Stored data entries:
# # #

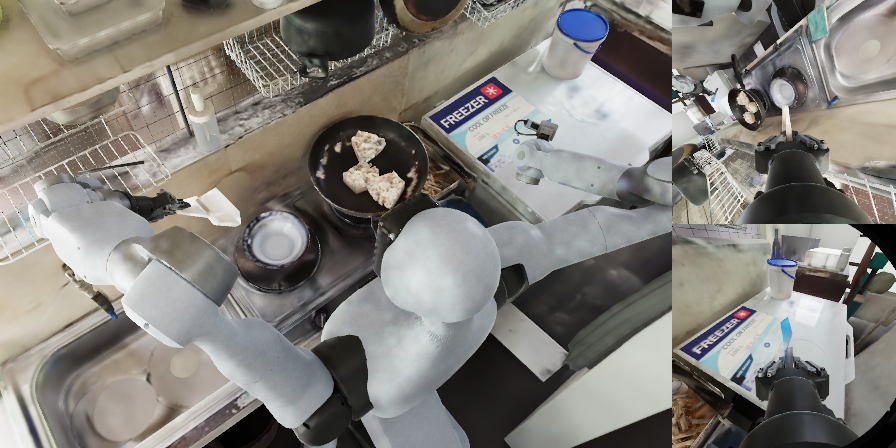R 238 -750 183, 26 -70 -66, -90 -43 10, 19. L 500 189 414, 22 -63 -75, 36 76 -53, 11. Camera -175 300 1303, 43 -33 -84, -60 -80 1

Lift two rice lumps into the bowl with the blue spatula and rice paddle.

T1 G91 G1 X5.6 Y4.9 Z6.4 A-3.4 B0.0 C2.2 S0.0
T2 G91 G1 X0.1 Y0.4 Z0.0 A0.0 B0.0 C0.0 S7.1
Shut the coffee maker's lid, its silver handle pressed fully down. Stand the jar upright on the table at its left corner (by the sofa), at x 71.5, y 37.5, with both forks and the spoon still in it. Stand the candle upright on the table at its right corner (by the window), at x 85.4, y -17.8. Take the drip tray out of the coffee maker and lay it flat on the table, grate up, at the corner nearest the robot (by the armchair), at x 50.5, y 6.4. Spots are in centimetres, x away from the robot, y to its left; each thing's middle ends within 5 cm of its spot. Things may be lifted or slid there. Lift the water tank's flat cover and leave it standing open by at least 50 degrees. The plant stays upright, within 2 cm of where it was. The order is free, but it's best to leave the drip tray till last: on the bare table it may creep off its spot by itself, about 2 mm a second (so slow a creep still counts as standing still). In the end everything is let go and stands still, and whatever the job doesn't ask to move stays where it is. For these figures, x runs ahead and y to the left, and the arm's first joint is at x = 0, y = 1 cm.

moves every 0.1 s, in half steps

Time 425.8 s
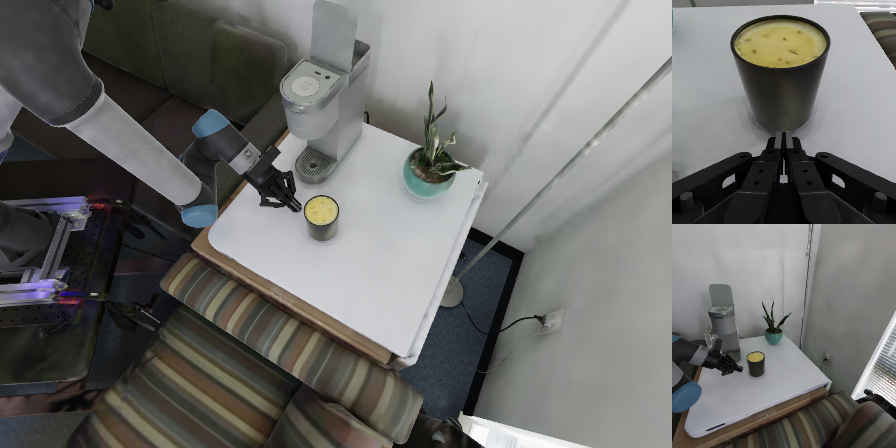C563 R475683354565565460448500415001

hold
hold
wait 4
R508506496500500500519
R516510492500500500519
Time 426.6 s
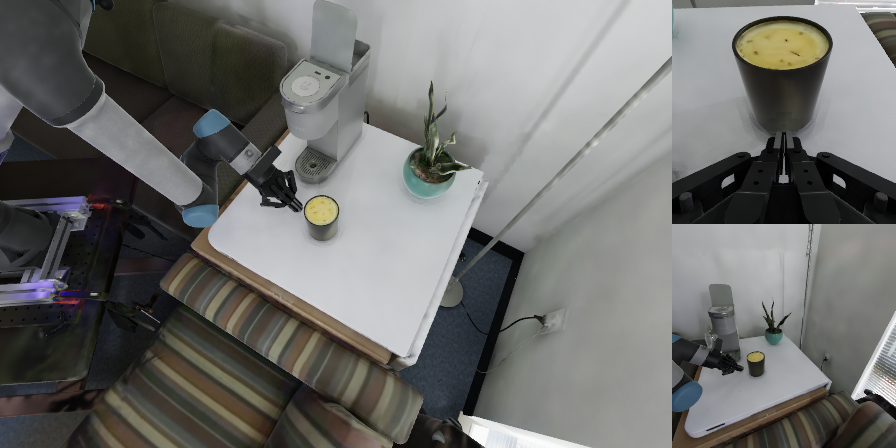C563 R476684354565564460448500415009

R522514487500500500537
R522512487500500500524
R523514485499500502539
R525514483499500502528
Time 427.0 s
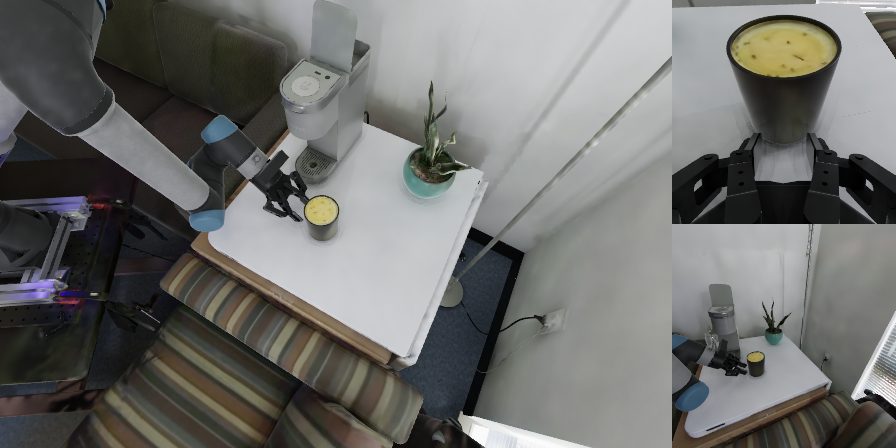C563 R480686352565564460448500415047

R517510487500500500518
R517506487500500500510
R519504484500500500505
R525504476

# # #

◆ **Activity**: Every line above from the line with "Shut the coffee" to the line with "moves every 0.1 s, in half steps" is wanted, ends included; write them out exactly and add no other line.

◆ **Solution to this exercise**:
Shut the coffee maker's lid, its silver handle pressed fully down. Stand the jar upright on the table at its left corner (by the sofa), at x 71.5, y 37.5, with both forks and the spoon still in it. Stand the candle upright on the table at its right corner (by the window), at x 85.4, y -17.8. Take the drip tray out of the coffee maker and lay it flat on the table, grate up, at the corner nearest the robot (by the armchair), at x 50.5, y 6.4. Spots are in centimetres, x away from the robot, y to its left; each thing's middle ends within 5 cm of its spot. Things may be lifted or slid there. Lift the water tank's flat cover and leave it standing open by at least 50 degrees. The plant stays upright, within 2 cm of where it was. The order is free, but it's best to leave the drip tray till last: on the bare table it may creep off its spot by itself, about 2 mm a second (so slow a creep still counts as standing still). In the end everything is let go and stands still, and whatever the job doesn't ask to move stays where it is. For these figures, x runs ahead and y to the left, and the arm's first joint is at x = 0, y = 1 cm.

moves every 0.1 s, in half steps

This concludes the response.